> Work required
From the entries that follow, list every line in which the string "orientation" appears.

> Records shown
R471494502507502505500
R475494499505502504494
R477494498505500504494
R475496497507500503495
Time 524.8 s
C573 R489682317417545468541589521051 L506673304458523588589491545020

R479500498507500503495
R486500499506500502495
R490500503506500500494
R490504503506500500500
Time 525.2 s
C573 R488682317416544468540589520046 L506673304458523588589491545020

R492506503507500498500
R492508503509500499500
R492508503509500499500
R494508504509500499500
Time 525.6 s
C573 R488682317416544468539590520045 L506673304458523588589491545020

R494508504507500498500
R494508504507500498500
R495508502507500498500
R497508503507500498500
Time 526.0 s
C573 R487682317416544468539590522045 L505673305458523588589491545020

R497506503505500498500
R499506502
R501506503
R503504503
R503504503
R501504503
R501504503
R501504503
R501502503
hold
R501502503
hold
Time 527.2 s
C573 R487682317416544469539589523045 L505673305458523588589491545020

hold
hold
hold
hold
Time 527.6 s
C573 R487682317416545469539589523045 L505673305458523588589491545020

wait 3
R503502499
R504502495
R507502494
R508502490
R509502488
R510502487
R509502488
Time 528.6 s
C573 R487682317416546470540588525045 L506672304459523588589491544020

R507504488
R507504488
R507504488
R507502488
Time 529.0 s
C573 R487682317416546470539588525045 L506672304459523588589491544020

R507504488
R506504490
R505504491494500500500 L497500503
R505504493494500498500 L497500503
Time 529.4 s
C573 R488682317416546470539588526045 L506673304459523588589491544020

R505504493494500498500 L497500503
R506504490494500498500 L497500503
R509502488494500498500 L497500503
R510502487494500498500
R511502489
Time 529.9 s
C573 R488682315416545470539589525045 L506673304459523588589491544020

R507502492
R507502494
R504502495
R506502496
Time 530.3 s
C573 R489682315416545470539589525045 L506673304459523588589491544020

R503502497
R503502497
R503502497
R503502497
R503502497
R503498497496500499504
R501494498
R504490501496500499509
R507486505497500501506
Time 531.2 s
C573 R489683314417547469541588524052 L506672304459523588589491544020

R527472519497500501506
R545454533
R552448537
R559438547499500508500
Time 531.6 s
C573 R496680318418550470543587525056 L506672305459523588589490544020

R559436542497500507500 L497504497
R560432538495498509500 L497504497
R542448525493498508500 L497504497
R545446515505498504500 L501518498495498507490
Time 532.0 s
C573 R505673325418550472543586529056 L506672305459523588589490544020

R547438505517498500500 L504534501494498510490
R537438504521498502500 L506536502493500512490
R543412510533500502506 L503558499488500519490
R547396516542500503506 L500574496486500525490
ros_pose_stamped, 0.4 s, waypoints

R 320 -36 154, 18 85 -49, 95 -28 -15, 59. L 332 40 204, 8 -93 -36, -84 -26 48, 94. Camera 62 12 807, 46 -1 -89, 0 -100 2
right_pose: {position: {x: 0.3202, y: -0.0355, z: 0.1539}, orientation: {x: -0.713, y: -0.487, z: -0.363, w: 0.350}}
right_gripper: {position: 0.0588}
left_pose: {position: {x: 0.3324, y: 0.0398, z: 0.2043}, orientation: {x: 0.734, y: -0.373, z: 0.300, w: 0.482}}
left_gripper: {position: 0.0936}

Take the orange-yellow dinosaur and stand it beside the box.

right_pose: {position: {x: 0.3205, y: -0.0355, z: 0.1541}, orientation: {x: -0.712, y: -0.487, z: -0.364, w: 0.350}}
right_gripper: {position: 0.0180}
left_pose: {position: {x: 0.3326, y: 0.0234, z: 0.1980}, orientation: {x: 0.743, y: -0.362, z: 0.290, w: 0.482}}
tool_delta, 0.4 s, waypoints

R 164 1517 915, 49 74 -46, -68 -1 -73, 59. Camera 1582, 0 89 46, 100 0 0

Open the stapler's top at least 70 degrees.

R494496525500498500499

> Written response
right_pose: {position: {x: 0.3202, y: -0.0355, z: 0.1539}, orientation: {x: -0.713, y: -0.487, z: -0.363, w: 0.350}}
left_pose: {position: {x: 0.3324, y: 0.0398, z: 0.2043}, orientation: {x: 0.734, y: -0.373, z: 0.300, w: 0.482}}
right_pose: {position: {x: 0.3205, y: -0.0355, z: 0.1541}, orientation: {x: -0.712, y: -0.487, z: -0.364, w: 0.350}}
left_pose: {position: {x: 0.3326, y: 0.0234, z: 0.1980}, orientation: {x: 0.743, y: -0.362, z: 0.290, w: 0.482}}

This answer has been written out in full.